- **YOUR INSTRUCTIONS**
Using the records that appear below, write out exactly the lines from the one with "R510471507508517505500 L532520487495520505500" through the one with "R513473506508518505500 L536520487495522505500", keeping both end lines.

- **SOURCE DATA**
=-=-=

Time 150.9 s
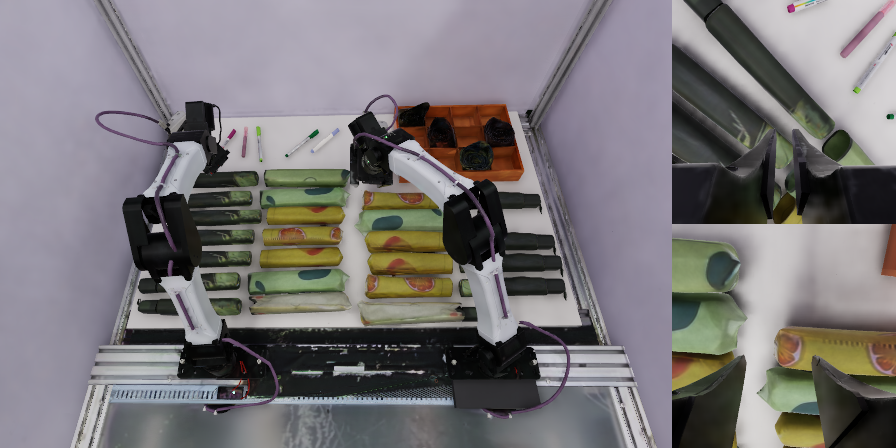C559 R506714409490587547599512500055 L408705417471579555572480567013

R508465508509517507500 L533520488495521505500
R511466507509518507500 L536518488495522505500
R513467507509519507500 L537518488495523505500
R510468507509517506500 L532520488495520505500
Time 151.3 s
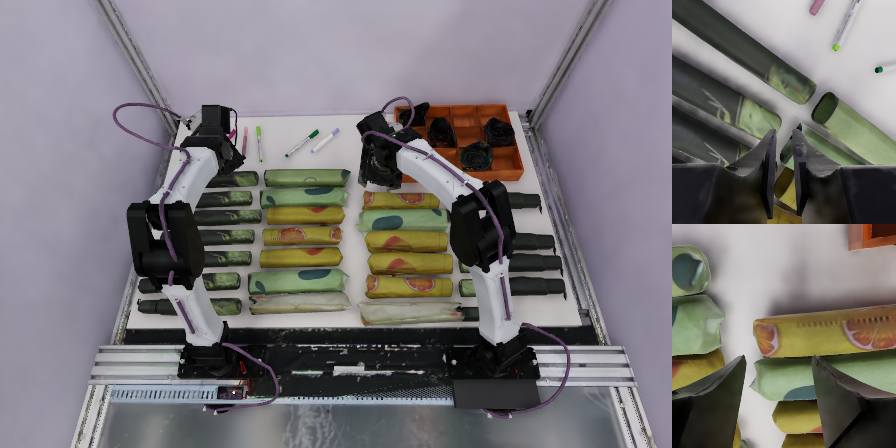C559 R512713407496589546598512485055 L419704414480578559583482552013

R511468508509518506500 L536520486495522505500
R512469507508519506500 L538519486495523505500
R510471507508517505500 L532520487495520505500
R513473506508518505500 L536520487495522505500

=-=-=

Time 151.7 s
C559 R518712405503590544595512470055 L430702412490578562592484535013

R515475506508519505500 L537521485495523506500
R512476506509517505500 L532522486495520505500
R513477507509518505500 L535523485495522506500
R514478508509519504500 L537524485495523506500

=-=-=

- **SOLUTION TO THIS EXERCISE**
R510471507508517505500 L532520487495520505500
R513473506508518505500 L536520487495522505500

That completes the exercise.